WVU notebook: Goaltending non-call had lingering effect
SYRACUSE, N.Y. - It's hard to look at the single play that many West Virginia fans - not to mention coaches and players - will point to in a loss to No. 3 Syracuse Saturday afternoon and say that it was the reason for the loss.
After all, had the Mountaineers gotten the goaltending call they thought they should have - and that replays appeared to verify as such - it would only have tied the score. The Orange still would have had eight seconds and/or an overtime in which to attempt to continue its mastery of WVU.
Still, it was huge for more than just the two points it cost West Virginia in a 63-61 defeat. Bob Huggins pointed to how difficult it was - when the Mountaineers managed to get a second chance - to put it behind them.
Thus the rather labored effort to win the game on Kevin Jones' last-ditch 3-point attempt, which was supposed to be a penetration move by Jabarie Hinds with a kickout to Jones.
"We got enough [penetration] to get K.J. the ball, but obviously not enough to get him a good shot,'' Huggins said. "It's hard to get them back refocused after that happened.''
"That'' was the goaltending call, or lack thereof.

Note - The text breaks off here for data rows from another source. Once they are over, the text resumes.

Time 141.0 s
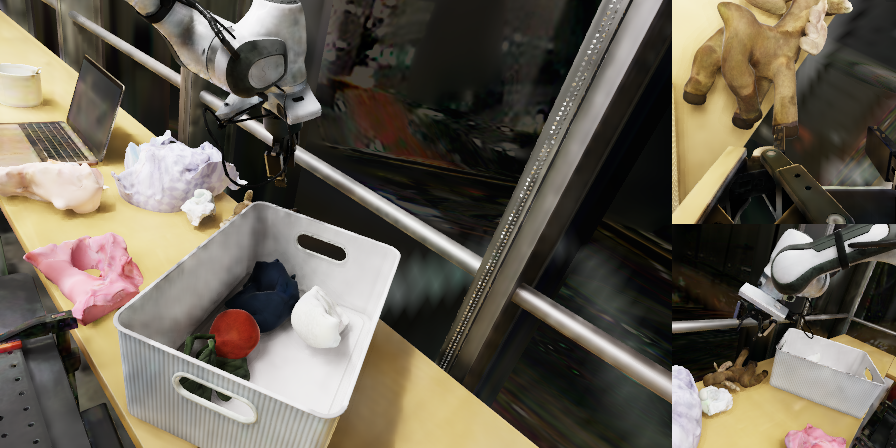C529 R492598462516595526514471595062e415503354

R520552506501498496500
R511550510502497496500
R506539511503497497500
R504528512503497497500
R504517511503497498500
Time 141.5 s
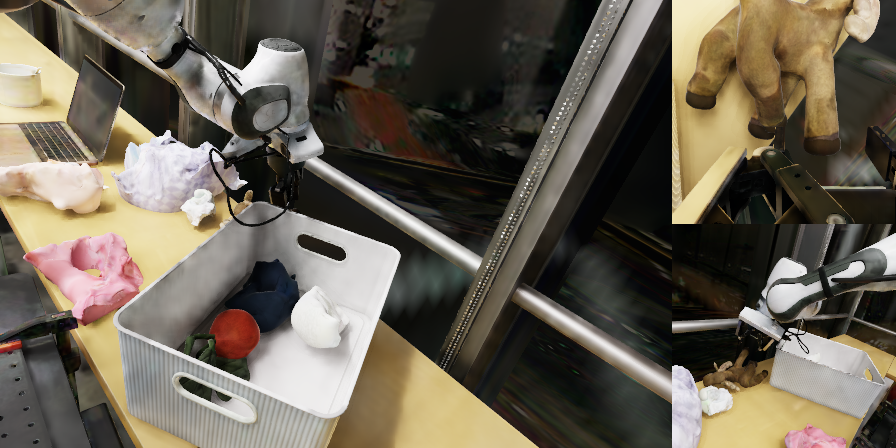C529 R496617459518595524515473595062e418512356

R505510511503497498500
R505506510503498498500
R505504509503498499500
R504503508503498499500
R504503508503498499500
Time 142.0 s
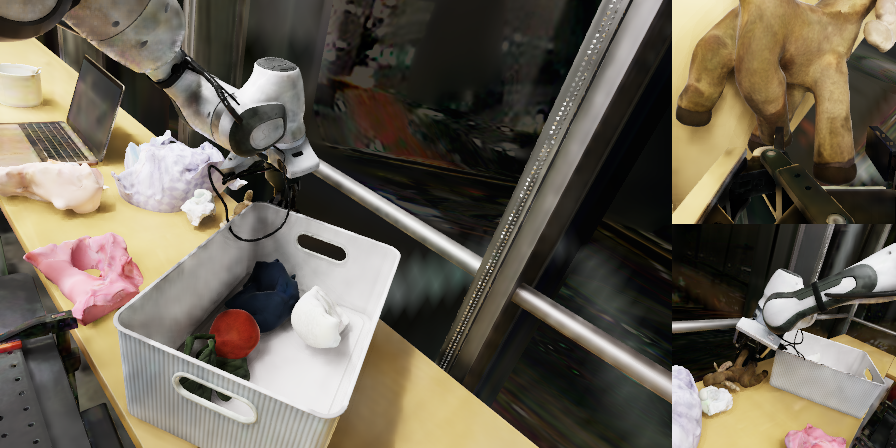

Trailing 63-61 with 26.2 seconds to play, West Virginia ran its offense without much success and had to settle for a long 3-point attempt by Truck Bryant with about 10 seconds to play. It hit nothing but Deniz Kilicli's hands under the basket.
But Kilicli was in perfect position and put the ball back up for what looked like the tying layup. But Syracuse's Baye Keita slapped the ball away.
It appeared that Keita should have been called for goaltending, and replays seemed to bear that out. Even Keita seemed to think it was.
"I'm just supposed to try to block those shots,'' he said. "Luckily I got it and the ref missed it. I don't know if that's a goaltending or a block.''
When Huggins was asked about the play afterward, he turned the question back at his inquisitor.
"You saw it. What did you think?'' Huggins asked. "I just saw it. I just went in [to the locker room] and watched it. I mean, it's ... there's not any doubt.
"Did I think it was [goaltending]? No. I know it was. I just saw the replay.''
Huggins' players were a bit more diplomatic.
"I don't know what to say about it. It was a good shot,'' Jones said. "That's all I can say.''
"At the end of the day they didn't call goaltending, so it's out of our hands,'' Bryant said.
But just as significant perhaps to Huggins was the effect that the play had on his players, who on the floor were looking around wondering when the call was going to be made. It never was.
To try to get those same players to forget the play and focus on winning the game with a play with 6.2 seconds to go was difficult, at best.
"It's hard, you know?'' Huggins said. "You've got 30 seconds [during a timeout] and you're trying to get them refocused and they're all thinking about other things. So yeah, it was hard.''
West Virginia pretty much executed its game plan on both ends of the floor. The idea on offense was to control the tempo, protect the ball and pound it inside. On defense it was to use that offensive patience and ball security and not allow Syracuse to run and get easy baskets.
Two things threw a wrench in that, though. Syracuse did manage to get out in transition more than West Virginia would have liked, the result of 17 WVU turnovers.
And when the ball went inside, the Mountaineers couldn't get it in the basket. Kilicli was 2-for-10, none of the shots from more than a few feet. And when he was fouled he made just one of his five free-throw attempts.
"We came in with the idea that we wanted to throw it close and for the most part we did,'' Huggins said. "But Deniz didn't finish the way he normally finishes. He's usually a better finisher than that around the goal.''
Of the 17 turnovers, most were early - 10 in the first half and five in the opening minutes of the second. The only turnovers down the stretch were a couple of shot-clock violations, but Huggins said he could live with those, presumably because WVU was still controlling the tempo and the opponent can't get out in transition when a whistle stops play for a shot-clock violation.
"Those turnovers don't hurt you,'' Huggins said.
But the early turnovers and the problems around the basket - Jones also missed three inside shots - did prevent West Virginia from extending a lead that was as many as six points in the first half.
"We had our chances. We missed a lot of close shots,'' Jones said. "We could have extended our little a little bit if we'd made some shots.''
BRIEFLY: Freshman Gary Browne had another outstanding game with 11 points, five rebounds, three assists and just one turnover. He also kept possessions alive with scrappy rebounds, and all three of his field goals were at or near the end of shot clocks. ... Syracuse coach Jim Boeheim won his 878th game. That's one away from tying Dean Smith for third on the all-time Division I list. ... West Virginia has no time to think about the loss. The Mountaineers host Pitt at the Coliseum in a Big Monday game on ESPN. After losing seven straight to start Big East play, the Panthers have won two straight after beating Georgetown Saturday.